The College Hour is doing something different. We are not going to put HBCU's by states, region or in alphabetical order. We are hoping that you stretch your mind and look at a lot these institutions because they all have a lot to offer. Choosing an institution is a very important decision and shouldn't be taken lightly. The majority of students and parents choose a school a lot of times because of financial reasons. Some choose because we don't want to be far from home. I hope you take this thought into consideration. Choose a school on the strength of it's ability to get you where you want to go in life. I say this because there is a prevailing thought that the ice is colder from someone else's refrigerator. This fallacy is further from the truth than people realize. Statistics show from the 2010 Department of Education that over 40 % of African Americans that received Bachelor Degrees came from HBCUs. Over 70% of African American Doctors and Dentist come from HBCU's. Over 50% of African American Engineers come from HBCUs. Now take this thought with you. HBCUs only make up only 3% of Colleges and Universities in this country. These institutions also have close ties to corporations and foundations for employment and for raising capital for their endowment and working capital. HBCUs give a sense of belonging, self pride and the thought of experimenting and failure is just a learning experience of something not to do again and try another approach to get the answer. The College Hour recognizes that HBCU's are not for everyone. If you are thinking about going to College, GO TO COLLEGE. It is one of the greatest experience that you will have in your life.

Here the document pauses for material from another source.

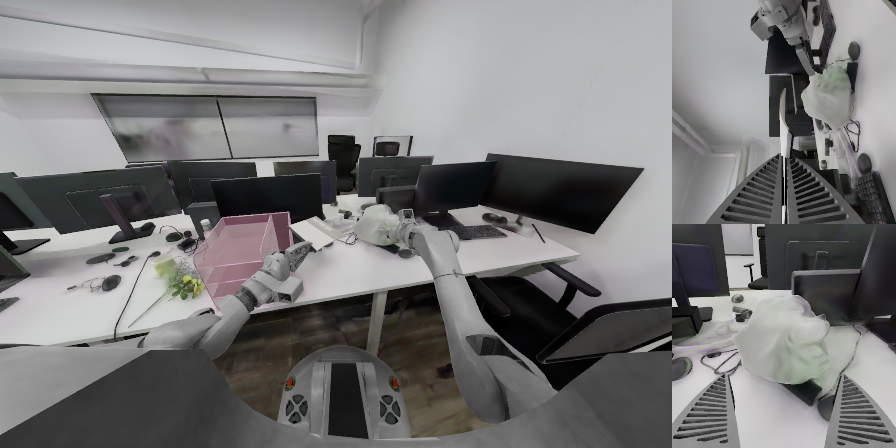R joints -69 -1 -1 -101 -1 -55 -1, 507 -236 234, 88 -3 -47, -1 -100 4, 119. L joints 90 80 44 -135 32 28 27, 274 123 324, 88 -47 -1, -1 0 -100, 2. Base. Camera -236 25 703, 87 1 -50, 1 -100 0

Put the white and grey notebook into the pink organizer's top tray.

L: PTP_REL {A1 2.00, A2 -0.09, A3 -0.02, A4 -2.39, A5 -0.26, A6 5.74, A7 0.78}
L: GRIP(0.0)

But, if you decide to go to college, go to a HBCU!!!!!

 

University of the Distrct of Columbia Logo   UDC Mascot

University of the District of Columbia

University of District of Columbia is the only public institution of Higher Learning in DC. Myrtilla Miner founded the Normal School for Colored Girls in 1851. In 1879, the Miner Normal School joined the Washington D. C, Public school system. In 1873, The Washington Normal School was established for white girls. The school was renamed after the first superintendent, James O. Wilson to the Wilson Normal School in 1893.

In 1929, both schools were turned into four year institutions by an act of congress. The Miners Normal School became the Miners Teachers College and the Wilson Normal School became the Wilson Teachers College. Then came Brown vs The Topeka Board of Education in 1954 and that landmark decision change the the two schools and congress acted and merged the two schools and named the new school District of Columbia Teachers College.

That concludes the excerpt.